В конце апреля сделал сообщение о Петрограде капитан Граф, впоследствии автор интересной книги о «Новике». После этого Клюев рассказал мне, что в 1913 г. генерал Жилинский, получив доклад штаба округа о начале австрийской мобилизации, куда-то заложил его и забыл про это дело, пока ему про него не напомнили через несколько дней. Наша мобилизация Киевского и Варшавского округов была тогда отставлена после личного письма Франца-Иосифа Государю, присланного с князем Гогенлое. В результате, австрийцы могли делать на Балканах все, что хотели, ибо повторить мобилизацию мы могли бы только через несколько месяцев.

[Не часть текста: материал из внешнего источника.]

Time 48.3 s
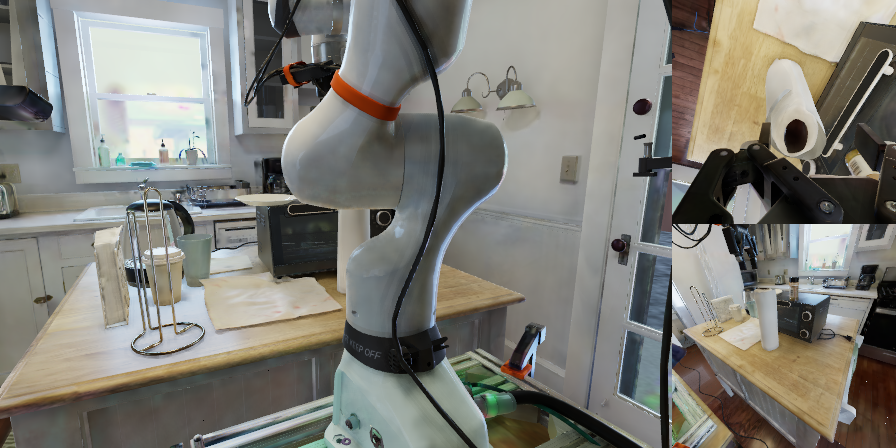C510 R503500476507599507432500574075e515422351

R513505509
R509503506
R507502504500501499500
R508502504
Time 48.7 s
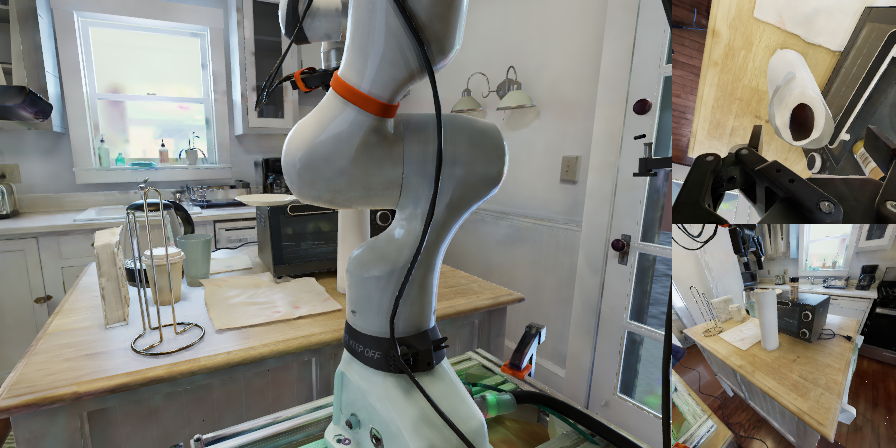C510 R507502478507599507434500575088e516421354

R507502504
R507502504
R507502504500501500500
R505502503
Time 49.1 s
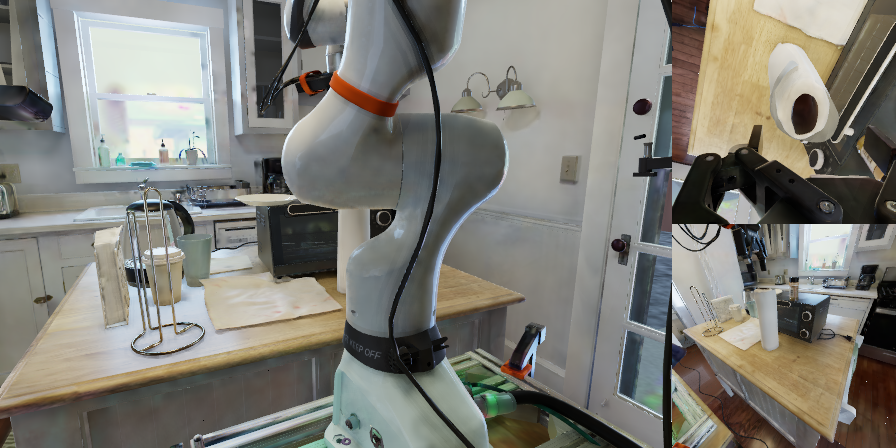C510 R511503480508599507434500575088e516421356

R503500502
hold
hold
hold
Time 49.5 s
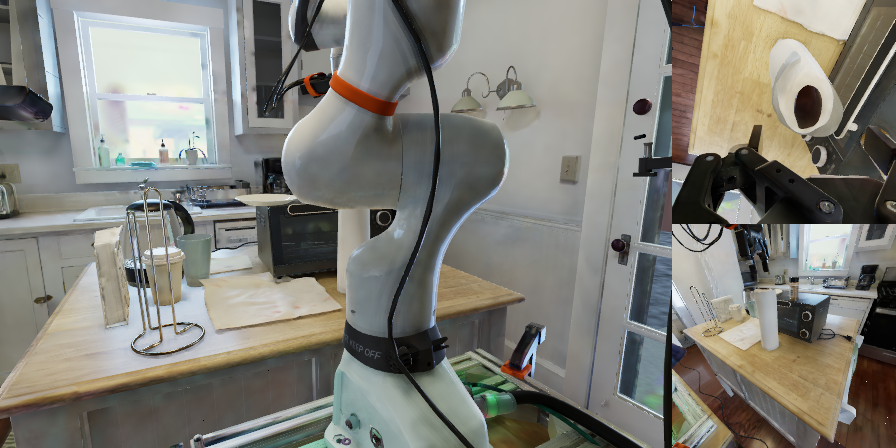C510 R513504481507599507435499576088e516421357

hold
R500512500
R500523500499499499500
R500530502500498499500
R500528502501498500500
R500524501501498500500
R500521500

В конце апреля был парадный завтрак у Мейендорфа, за которым было несколько русских поляков. Один из них, старик граф Платер, рядом со мной сидевший, стал мне говорить об умеренности польских требований: «Ведь Польша не требует даже Могилевской губернии».
В тот же день мы ездили с Катей в Нерум, где наняли на лето помещение. Кстати отмечу, что мои запасы крон стали подходить в это время к концу, ибо я получал из Красного Креста 750 крон в месяц, а жизнь на четырех обходилась не меньше 1200. Помогло мне то, что директор страхового общества «Саламандра» Н.А. Белоцветов согласился выдать мне из средств общества ссуду в 12000 крон, по 1200 крон в месяц из 6 % годовых.

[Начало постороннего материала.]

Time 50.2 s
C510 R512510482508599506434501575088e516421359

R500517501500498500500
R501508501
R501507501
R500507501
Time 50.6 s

На следующий день после поездки в Нерум у меня были два оригинальных по своей противоположности известия о большевиках. Д-р Мартини из Датского Красного Креста в Москве сообщил, что большевики везут свои войска против Финляндии, а из Стокгольма сообщили, что Чичерин заявил американскому послу, что они принуждены оставить и Петроград, и Москву.

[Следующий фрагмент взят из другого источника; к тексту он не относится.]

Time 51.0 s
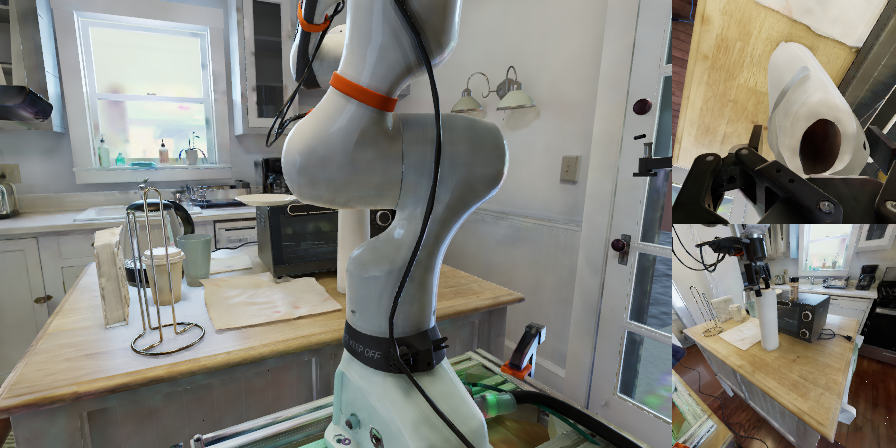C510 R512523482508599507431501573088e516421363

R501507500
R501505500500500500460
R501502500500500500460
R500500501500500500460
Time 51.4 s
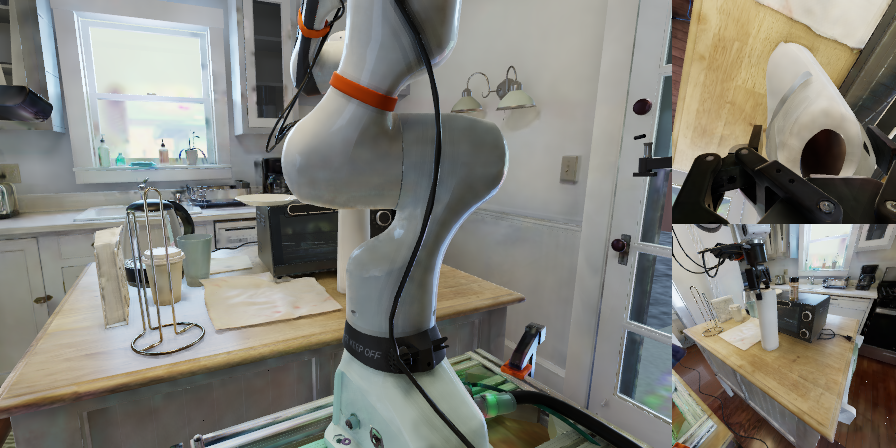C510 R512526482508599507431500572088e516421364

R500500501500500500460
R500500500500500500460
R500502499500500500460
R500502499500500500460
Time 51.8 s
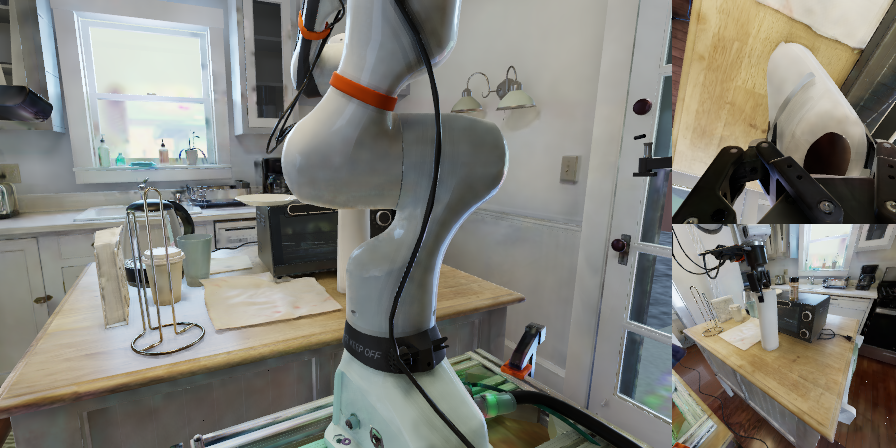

Много споров и разговоров было у нас в то время по поводу проекта Нансена о доставке в Россию американского хлеба для продовольствования голодающих. Настроение наше было против этого проекта, и мы решили против него протестовать. Против этого был Безобразов, находивший, что надо под видом американских агентов ввести, по соглашению с Нансеном, белогвардейцев, и в удобный момент поднять в Петрограде восстание. По существу горячо восстал против нашего протеста И. Гессен, проезжавший как раз тогда в Берлин из Финляндии. В конце концов, наш протест, написанный товарищем министра Остроградским, был направлен в Париж князю Львову, который, однако, его дальше в Мирную конференцию не направил.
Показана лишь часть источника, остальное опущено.